Primero dijeron los marxistas que eso del nacionalismo era un producto burgués y, como
tal, condenado a desaparecer en la sociedad socialista. Menos mal que no fue así; de lo
contrario, difícilmente hubiera podido la Unión Soviética ganarles la guerra a los alemanes:
lo hicieron en nombre de la Santa Rusia. Pero cuando las cosas se complicaron de veras fue
al surgir las nuevas naciones tercermundistas: ¿manifestación simplemente burguesa?

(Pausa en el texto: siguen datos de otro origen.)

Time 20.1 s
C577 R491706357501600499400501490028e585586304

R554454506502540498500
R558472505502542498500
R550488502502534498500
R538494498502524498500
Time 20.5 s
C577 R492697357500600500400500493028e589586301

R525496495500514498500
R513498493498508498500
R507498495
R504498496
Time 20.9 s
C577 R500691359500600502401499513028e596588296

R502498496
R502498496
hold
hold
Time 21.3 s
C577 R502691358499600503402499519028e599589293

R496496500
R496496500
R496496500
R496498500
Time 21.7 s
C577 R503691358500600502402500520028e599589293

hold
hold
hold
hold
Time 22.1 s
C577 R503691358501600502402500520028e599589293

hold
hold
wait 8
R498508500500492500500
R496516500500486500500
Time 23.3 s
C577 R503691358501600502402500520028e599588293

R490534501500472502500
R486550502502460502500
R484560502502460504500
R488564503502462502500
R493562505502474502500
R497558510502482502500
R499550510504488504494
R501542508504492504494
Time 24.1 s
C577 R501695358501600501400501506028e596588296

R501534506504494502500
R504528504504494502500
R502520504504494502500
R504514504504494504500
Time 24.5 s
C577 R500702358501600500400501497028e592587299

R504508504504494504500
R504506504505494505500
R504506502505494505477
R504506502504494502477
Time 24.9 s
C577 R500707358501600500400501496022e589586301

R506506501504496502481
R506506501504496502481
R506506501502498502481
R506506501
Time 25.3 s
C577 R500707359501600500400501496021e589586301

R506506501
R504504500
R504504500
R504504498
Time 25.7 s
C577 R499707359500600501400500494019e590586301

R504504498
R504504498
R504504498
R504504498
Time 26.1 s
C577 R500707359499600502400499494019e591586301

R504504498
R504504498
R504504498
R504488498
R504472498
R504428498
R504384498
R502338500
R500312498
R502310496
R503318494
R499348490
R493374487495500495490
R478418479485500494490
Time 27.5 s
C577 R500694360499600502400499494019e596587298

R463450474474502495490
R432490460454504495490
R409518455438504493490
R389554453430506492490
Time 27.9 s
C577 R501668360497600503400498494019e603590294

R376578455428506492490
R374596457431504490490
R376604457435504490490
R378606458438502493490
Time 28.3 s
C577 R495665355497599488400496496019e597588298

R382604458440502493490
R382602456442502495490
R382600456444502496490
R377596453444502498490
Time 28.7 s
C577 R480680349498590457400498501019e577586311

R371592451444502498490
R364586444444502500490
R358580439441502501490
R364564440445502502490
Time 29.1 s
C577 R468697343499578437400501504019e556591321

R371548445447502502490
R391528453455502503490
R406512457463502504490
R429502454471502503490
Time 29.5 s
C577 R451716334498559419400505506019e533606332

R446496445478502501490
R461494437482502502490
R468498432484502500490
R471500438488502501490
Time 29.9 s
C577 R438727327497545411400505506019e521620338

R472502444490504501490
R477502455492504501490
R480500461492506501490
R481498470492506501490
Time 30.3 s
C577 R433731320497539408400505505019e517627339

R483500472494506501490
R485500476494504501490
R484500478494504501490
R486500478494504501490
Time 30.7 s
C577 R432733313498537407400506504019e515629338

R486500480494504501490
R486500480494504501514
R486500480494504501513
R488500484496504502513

Entonces comenzó ese juego de billar a cuatro bandas, con lo de que hay buenos y malos
nacionalismos, según que propugnen o no la revolución o según como sean sus relaciones
con la Unión Soviética (o con China o con Cuba, dependiendo). Para no hablar de la
inmensa contradicción que encierra el Imperio ruso, unificado y centralizador, y la multitud
de nacionalidades más o menos permitidas en su interior, no todas felices de pertenecer
«voluntariamente» al Leviatán. Y es que era inevitable el choque: el marxismo es una teoría
que explica la historia mediante un corte vertical (los de arriba frente a los de abajo:
explotadores y explotados), mientras que el nacionalismo siempre lo hace horizontalmente
(pluralidades humanas enfrentadas). El hecho indisputable es que en semejante pugna ha
triunfado plenamente el nacionalismo: en un siglo largo ha creado multitud de nuevos
estados y alimentado el fuego de los viejos, pero el marxismo ha fracasado por completo al
no lograr destruir (como prometiera) al menos un solo Estado.
Pro y contra
Todo eso está muy bien, pero la gente quiere definiciones personales: ¿a favor o en contra
del nacionalismo? Si es usted marxista puro, de la vieja escuela, tiene que estar en contra y
echar mano de todos los apolillados slogans internacionalistas; si, por el contrario, piensa
tercermundistamente, a lo Fanon, a lo Che Guevara, abrazará cualquier nacionalismo con
tal, eso sí, de que apunte en la dirección del imperialismo que a usted le convenga, es decir,
que más deteste. Si es anti-norteamericano, apoyará al nacionalismo nicaragüense y aun al
libio o al angoleño, pero si es anti-soviético, aplaudirá al nacionalismo afgano o al chadiano
o al de los vietnamitas. Nadie puede quejarse: hay para todos los gustos. ¿Y el de andar por
casa, el nacionalismo propio, el que se supone que le corresponde tener a cada quisque?
Ahí la respuesta es matizada.
Una mínima y clásica lección sociológica enseña que la condición de «ser humano» no es
innata sino adquirida y modificable; es aquello de los niños-lobo, dejados en la selva: ni
hablan ni pueden adoptar la posición erecta; son prácticamente animales. Para adquirir y
perfeccionar la condición «humana», es decir, civilizada, con todas sus ventajas y todos sus
inconvenientes, es menester convivir socialmente y formarse culturalmente, y si tal se hace
con los grandes conglomerados humanos, mejor: más civilizados estarán siempre los
habitantes de la gran metrópoli que los del villorrio o aldea. Lección vieja desde
Aristóteles. Cuanto más internacional, más abierto, más cosmopolita, más humano será el
hombre; el nacionalismo es siempre recurso provinciano, de angostura y encogimiento.
Pero hay que comprenderlo: quienes no tienen otra cosa de la que agarrarse, echan mano de
eso, de su exaltado, insultante y agresivo nacionalismo.